Well, this was validating
Thanks to Janice (who one day shall have a blog) for sending it my way:
Fertility Clinics Begin to Address Mental Health
Studies show that women with infertility tend to have higher levels of distress and anxiety than the general population. One study from Harvard Medical School found that women with infertility had levels of emotional distress equal to patients with cancer or heart disease.
Our clinic did have a psychologist on staff but I never saw her (and the doctors never offered her services to me). I think that she was there primarily to help people make decisions about treatment, especially the ones that force you to confront your personal ethical values (IVF, donor egg/sperm, etc.). We never got that far, by choice mostly.
The treatment sucks but it’s not just the treatment, it’s the loss of faith. When someone announces their pregnancy to me, my first thought is a prayer that they actually succeed carrying to term. I am amazed by people who get pregnant and actually make plans for the baby because it all seems so treacherous to me.
This was not my first life crisis (my parent’s divorce, my mom’s breakdown, my dad’s abandonment, my cheating boyfriend who gave me VD, my own breakdown, have all been kinda major) but it’s certainly been huge.
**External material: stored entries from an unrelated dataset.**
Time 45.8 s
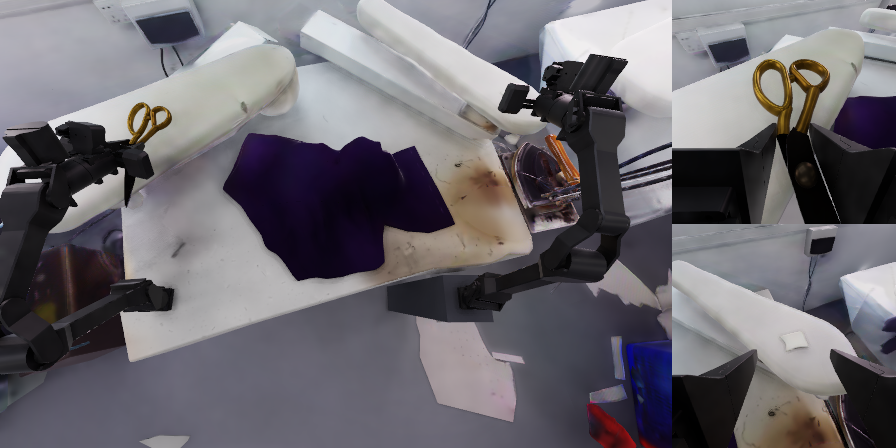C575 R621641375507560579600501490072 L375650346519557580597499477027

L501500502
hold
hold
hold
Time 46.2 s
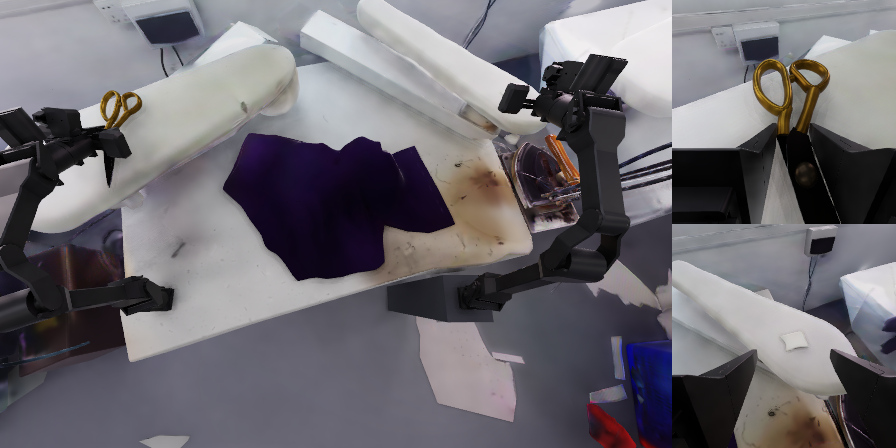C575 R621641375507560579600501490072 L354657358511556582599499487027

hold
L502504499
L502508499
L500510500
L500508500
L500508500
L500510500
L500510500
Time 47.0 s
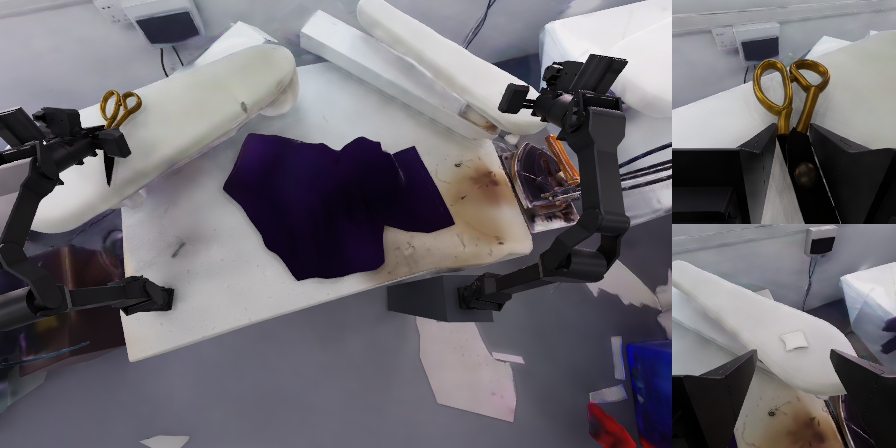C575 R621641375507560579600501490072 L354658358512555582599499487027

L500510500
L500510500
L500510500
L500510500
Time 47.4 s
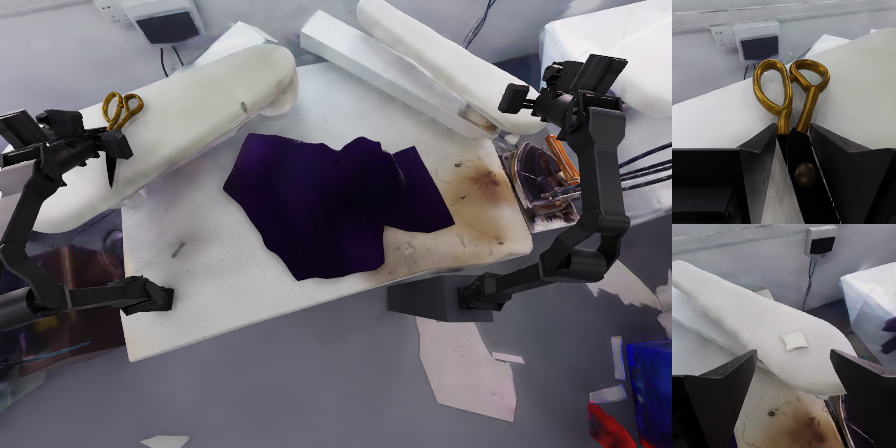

One thing though, I was telling my friend last night that I’ve experienced is a kind of centering that I can’t describe. It’s almost separate from my suffering. But I have a center of compassion that wasn’t there before. It’s got something to do with seeing past the moment. It’s really difficult to explain and it’s in tandem with my pain. It doesn’t erase it or even mitigate it but it’s there, in my heart. Now that I have the beginnings of that compassion, I can see more clearly that this is what we all have to work towards; it gave me a spiritual goal, I guess.
But my friend and I were joking about it. We said, “To hell with compassion, just give me a baby!” Ok, we were kidding but it’s not something I would have necessarily chosen. I’d like to think that as I grow older and move on that I’ll be much more grateful for these experiences even if I’m sometimes too sad to appreciate it now.